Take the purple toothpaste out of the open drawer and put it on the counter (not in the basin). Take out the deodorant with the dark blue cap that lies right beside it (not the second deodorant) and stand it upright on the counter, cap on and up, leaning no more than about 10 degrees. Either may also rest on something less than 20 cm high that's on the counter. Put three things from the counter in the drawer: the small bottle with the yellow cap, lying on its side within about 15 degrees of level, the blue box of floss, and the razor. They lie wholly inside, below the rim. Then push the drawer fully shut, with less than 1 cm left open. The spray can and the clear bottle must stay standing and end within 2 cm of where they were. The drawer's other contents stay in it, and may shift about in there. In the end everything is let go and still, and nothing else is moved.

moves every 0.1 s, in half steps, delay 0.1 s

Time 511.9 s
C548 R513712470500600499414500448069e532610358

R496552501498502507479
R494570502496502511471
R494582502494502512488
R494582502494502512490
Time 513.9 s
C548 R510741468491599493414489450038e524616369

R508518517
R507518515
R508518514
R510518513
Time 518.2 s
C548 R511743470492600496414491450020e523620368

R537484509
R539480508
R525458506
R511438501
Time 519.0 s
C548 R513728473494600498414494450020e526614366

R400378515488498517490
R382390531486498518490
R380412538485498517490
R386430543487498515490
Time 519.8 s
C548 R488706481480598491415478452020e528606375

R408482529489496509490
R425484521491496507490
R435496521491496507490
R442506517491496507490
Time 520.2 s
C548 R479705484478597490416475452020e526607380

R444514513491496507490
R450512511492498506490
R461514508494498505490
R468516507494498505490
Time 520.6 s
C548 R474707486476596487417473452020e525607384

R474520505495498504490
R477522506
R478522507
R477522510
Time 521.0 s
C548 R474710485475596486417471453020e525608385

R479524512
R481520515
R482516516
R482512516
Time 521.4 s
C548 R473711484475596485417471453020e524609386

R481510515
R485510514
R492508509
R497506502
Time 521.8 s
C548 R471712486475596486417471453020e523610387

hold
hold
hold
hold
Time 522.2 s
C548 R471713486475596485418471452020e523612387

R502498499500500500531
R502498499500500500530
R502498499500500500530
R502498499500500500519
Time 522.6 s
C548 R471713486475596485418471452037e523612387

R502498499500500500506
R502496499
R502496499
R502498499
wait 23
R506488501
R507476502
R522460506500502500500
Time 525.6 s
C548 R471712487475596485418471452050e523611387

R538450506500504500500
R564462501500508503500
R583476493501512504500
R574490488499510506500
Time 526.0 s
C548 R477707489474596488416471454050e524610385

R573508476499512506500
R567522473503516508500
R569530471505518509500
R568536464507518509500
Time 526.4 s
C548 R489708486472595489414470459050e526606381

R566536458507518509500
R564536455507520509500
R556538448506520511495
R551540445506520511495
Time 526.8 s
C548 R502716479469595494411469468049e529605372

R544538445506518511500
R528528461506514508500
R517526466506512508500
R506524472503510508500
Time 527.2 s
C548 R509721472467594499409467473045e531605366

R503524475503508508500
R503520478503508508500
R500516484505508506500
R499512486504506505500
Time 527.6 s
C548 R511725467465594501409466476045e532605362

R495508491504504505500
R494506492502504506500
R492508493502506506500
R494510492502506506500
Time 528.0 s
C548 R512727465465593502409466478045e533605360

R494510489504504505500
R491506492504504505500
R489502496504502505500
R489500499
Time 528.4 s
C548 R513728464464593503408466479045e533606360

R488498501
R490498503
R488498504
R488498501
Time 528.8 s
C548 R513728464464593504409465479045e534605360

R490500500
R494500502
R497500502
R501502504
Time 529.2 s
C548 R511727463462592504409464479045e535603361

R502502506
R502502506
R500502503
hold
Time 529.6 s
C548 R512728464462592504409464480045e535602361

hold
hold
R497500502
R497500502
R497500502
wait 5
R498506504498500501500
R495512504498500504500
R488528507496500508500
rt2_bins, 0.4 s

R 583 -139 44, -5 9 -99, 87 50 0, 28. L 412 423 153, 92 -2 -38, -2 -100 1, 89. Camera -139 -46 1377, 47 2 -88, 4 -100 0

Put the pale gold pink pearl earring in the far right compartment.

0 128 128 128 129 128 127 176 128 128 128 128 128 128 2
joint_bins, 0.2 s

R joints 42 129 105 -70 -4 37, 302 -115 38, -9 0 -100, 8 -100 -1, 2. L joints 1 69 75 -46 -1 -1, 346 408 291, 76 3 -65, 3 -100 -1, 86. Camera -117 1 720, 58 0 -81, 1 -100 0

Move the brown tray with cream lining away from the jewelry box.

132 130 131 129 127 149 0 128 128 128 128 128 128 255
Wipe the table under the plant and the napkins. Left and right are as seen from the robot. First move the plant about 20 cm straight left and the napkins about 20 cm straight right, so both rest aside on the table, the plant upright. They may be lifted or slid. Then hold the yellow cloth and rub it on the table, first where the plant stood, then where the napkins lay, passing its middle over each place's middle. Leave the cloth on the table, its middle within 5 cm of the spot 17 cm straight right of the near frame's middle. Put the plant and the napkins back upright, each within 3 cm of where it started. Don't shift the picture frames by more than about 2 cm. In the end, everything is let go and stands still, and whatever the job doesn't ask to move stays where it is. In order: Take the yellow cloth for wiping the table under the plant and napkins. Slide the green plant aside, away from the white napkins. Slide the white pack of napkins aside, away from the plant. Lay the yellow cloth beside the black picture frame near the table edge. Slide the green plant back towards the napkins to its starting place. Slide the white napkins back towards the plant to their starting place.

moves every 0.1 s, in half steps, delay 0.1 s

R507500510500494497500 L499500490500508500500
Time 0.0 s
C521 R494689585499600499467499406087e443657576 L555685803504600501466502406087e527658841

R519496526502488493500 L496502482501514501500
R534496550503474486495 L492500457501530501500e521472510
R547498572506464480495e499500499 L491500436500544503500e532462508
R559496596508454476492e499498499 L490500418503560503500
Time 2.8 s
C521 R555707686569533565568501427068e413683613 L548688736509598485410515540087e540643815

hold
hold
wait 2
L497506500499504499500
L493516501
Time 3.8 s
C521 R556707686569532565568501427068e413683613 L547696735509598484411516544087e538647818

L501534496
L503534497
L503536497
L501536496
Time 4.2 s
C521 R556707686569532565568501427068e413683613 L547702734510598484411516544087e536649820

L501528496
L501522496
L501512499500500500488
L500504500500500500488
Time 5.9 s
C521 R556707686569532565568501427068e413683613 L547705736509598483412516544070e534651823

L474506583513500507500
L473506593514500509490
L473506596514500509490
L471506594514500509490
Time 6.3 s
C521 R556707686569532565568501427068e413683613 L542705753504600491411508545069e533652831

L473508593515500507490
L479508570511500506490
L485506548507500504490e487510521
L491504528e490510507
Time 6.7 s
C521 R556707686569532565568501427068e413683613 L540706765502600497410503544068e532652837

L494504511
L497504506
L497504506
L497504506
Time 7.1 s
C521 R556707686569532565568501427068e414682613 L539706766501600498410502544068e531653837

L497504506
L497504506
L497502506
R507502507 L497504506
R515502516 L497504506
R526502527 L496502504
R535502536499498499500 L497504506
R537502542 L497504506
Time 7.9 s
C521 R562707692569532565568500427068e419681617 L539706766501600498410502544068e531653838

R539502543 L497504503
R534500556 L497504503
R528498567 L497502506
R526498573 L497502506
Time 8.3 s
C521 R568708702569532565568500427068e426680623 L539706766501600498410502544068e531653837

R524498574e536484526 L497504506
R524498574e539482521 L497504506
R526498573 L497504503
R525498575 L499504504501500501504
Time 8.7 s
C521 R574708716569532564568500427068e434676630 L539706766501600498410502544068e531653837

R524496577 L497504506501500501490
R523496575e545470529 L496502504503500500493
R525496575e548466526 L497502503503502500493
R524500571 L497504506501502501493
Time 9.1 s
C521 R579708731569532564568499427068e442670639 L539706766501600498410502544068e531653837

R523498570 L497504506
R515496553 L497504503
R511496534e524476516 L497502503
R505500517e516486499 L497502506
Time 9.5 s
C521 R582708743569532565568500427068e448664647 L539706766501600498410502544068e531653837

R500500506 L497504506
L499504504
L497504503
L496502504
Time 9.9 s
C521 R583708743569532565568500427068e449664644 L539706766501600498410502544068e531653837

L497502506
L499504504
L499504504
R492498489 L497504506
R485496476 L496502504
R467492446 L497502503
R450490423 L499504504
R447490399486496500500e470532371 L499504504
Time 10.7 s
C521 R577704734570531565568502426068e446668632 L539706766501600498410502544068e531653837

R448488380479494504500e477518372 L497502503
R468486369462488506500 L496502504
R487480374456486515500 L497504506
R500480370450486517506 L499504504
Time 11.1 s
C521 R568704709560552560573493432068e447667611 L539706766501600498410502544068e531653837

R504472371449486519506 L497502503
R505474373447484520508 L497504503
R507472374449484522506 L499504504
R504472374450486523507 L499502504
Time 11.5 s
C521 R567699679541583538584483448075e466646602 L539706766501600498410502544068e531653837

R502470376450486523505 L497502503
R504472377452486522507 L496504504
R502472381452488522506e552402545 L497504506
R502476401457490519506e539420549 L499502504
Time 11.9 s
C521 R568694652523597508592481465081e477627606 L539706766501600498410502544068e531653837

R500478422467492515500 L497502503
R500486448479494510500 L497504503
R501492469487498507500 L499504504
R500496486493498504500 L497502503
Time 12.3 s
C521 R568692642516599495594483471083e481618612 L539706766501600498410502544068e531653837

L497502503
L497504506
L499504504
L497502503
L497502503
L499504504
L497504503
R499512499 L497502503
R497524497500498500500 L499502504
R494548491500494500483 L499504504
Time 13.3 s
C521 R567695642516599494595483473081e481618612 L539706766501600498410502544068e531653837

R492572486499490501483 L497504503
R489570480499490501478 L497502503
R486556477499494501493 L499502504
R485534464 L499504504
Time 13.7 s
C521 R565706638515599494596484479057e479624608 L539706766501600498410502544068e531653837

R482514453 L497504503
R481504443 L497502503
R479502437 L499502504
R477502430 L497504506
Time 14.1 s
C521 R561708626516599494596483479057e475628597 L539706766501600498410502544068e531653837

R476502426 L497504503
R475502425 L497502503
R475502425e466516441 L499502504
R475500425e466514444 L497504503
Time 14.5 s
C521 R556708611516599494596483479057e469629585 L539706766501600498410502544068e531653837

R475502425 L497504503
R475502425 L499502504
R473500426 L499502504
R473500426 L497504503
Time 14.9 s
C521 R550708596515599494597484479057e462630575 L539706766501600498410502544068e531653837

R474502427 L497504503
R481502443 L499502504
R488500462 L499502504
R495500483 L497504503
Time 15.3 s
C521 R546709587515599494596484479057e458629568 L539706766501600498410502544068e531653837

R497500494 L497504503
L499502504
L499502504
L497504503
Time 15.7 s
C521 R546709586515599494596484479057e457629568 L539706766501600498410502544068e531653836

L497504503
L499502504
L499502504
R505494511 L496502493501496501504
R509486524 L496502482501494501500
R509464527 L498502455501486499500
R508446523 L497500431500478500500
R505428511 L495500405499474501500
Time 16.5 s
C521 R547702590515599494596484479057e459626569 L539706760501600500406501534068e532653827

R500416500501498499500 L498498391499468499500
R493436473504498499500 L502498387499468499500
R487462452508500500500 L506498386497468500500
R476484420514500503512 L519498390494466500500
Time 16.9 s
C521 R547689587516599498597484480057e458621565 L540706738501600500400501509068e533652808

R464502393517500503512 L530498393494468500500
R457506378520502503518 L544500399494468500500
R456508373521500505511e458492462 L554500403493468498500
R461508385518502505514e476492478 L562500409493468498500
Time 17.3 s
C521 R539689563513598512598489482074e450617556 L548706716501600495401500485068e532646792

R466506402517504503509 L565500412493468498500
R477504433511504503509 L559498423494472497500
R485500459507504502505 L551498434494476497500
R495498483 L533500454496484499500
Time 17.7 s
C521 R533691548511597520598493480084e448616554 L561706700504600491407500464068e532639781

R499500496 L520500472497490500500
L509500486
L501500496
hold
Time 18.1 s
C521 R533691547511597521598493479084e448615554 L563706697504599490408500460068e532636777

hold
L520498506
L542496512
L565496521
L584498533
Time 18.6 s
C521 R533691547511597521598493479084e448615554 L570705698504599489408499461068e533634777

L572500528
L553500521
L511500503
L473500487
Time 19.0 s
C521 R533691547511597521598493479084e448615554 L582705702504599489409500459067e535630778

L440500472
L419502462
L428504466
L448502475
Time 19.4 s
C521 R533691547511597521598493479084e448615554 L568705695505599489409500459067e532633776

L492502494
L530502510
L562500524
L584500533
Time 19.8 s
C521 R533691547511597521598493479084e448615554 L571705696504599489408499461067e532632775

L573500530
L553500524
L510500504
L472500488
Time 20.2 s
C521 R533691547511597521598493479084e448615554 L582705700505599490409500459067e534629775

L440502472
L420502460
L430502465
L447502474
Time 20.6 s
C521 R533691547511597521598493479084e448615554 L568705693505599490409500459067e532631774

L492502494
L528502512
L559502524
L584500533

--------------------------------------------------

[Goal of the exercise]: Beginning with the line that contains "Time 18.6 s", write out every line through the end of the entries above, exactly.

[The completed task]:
Time 18.6 s
C521 R533691547511597521598493479084e448615554 L570705698504599489408499461068e533634777

L572500528
L553500521
L511500503
L473500487
Time 19.0 s
C521 R533691547511597521598493479084e448615554 L582705702504599489409500459067e535630778

L440500472
L419502462
L428504466
L448502475
Time 19.4 s
C521 R533691547511597521598493479084e448615554 L568705695505599489409500459067e532633776

L492502494
L530502510
L562500524
L584500533
Time 19.8 s
C521 R533691547511597521598493479084e448615554 L571705696504599489408499461067e532632775

L573500530
L553500524
L510500504
L472500488
Time 20.2 s
C521 R533691547511597521598493479084e448615554 L582705700505599490409500459067e534629775

L440502472
L420502460
L430502465
L447502474
Time 20.6 s
C521 R533691547511597521598493479084e448615554 L568705693505599490409500459067e532631774

L492502494
L528502512
L559502524
L584500533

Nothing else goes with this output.